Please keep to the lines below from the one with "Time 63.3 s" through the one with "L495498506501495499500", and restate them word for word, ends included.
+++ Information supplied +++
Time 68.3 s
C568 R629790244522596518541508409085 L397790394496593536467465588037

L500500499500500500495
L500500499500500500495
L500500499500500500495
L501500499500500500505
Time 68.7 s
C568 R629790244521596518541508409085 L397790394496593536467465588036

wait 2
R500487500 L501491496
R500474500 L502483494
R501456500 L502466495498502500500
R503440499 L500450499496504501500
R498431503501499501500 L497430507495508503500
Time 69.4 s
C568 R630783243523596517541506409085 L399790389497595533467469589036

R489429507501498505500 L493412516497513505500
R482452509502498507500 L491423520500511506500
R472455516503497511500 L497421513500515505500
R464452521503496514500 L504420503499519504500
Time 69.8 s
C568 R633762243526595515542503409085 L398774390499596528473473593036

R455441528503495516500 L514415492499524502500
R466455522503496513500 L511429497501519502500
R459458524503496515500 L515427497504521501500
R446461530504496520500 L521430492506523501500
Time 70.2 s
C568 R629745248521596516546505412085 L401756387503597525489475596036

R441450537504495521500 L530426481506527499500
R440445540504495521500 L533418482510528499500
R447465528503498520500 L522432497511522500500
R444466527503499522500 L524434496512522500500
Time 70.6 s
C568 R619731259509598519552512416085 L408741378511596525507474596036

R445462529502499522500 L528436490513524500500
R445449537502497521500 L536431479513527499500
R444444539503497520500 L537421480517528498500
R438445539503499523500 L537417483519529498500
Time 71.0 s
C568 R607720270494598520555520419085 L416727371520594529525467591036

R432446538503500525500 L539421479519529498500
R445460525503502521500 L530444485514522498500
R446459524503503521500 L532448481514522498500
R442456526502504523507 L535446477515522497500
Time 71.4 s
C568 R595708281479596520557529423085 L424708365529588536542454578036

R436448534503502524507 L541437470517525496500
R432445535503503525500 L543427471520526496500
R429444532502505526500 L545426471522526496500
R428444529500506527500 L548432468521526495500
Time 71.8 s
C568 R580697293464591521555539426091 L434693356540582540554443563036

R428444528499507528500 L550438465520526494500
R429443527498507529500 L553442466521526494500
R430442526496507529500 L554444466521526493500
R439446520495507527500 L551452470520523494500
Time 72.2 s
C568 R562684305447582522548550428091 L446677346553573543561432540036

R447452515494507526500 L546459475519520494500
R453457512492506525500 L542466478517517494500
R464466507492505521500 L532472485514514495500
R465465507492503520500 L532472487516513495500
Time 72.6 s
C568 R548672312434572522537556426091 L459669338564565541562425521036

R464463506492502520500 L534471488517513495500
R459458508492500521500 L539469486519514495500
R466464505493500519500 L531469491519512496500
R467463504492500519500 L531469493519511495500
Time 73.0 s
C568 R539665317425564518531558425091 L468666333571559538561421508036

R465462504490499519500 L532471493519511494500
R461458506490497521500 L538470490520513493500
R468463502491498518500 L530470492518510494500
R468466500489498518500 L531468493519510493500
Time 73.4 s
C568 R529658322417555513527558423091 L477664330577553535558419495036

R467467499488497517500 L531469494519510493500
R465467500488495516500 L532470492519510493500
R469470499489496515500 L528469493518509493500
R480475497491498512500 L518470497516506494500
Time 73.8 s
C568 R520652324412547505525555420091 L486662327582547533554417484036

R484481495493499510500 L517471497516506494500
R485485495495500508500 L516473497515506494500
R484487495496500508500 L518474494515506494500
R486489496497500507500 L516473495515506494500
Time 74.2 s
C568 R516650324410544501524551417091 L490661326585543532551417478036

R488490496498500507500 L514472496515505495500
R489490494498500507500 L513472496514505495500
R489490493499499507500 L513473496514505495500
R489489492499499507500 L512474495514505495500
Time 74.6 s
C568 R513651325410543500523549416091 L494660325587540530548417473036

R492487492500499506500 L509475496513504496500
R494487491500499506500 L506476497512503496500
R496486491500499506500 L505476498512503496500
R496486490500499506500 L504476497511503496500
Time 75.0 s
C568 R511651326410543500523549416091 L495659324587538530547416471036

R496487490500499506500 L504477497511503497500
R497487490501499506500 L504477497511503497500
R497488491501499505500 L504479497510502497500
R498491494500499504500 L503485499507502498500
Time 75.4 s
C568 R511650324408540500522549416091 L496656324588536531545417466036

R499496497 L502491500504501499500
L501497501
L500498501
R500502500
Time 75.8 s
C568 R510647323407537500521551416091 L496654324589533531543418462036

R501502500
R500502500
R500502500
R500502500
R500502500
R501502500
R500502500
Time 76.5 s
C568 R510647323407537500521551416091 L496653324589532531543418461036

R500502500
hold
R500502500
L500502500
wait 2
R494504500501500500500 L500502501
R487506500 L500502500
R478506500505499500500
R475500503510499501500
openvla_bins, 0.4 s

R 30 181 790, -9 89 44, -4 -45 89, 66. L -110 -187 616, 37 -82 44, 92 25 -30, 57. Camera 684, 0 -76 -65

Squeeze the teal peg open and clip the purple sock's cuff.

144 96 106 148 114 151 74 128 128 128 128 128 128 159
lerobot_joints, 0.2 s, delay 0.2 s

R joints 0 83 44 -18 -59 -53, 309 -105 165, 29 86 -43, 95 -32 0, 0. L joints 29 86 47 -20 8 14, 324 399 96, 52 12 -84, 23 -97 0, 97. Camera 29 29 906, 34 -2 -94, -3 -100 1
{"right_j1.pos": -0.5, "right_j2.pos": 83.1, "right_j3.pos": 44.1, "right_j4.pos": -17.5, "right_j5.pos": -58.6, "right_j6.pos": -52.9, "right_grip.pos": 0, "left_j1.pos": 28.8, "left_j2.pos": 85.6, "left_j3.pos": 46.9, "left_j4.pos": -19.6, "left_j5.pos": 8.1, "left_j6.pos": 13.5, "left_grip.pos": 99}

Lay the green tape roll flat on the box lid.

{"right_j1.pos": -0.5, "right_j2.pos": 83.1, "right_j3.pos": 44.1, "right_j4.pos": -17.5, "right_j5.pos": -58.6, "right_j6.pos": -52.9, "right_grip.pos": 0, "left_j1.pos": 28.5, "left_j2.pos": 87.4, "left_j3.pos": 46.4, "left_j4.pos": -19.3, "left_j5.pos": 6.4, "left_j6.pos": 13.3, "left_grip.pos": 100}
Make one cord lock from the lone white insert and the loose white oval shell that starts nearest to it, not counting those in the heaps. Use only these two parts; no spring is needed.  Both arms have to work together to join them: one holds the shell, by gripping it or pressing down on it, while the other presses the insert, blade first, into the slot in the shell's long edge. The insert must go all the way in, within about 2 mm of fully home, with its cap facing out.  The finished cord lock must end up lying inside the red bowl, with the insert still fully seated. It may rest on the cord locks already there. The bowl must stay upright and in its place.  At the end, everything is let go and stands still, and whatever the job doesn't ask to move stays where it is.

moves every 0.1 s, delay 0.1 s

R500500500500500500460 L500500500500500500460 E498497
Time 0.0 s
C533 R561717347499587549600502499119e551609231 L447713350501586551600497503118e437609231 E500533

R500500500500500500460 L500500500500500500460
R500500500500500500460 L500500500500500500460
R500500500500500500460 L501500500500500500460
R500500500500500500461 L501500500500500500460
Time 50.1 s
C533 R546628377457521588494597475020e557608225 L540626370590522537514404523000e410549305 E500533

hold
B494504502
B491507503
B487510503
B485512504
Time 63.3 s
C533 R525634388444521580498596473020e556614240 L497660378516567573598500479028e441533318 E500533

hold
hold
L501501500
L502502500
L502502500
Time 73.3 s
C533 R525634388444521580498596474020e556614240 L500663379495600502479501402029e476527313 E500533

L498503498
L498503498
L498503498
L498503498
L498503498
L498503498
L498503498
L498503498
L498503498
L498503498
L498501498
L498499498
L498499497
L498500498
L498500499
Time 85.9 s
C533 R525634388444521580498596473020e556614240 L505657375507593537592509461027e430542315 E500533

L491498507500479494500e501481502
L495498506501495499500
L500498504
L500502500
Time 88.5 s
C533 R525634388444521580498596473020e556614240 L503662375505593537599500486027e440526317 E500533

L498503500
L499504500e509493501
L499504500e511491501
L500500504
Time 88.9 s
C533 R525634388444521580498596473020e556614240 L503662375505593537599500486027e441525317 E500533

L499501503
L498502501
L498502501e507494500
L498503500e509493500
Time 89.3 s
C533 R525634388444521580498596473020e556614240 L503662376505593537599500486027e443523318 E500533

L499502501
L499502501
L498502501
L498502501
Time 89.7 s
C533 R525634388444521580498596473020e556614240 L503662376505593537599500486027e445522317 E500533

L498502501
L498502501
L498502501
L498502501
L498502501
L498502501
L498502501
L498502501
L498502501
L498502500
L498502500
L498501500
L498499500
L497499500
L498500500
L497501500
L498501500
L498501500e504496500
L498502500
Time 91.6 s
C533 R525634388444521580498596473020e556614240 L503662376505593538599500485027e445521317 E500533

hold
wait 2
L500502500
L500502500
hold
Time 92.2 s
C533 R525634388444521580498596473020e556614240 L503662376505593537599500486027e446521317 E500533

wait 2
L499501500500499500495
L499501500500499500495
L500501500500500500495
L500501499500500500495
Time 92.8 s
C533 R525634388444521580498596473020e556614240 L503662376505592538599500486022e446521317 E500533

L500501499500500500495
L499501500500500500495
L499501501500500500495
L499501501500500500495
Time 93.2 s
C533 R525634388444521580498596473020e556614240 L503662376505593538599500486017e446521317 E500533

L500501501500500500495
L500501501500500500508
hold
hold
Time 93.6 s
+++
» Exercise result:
Time 63.3 s
C533 R525634388444521580498596473020e556614240 L497660378516567573598500479028e441533318 E500533

hold
hold
L501501500
L502502500
L502502500
Time 73.3 s
C533 R525634388444521580498596474020e556614240 L500663379495600502479501402029e476527313 E500533

L498503498
L498503498
L498503498
L498503498
L498503498
L498503498
L498503498
L498503498
L498503498
L498503498
L498501498
L498499498
L498499497
L498500498
L498500499
Time 85.9 s
C533 R525634388444521580498596473020e556614240 L505657375507593537592509461027e430542315 E500533

L491498507500479494500e501481502
L495498506501495499500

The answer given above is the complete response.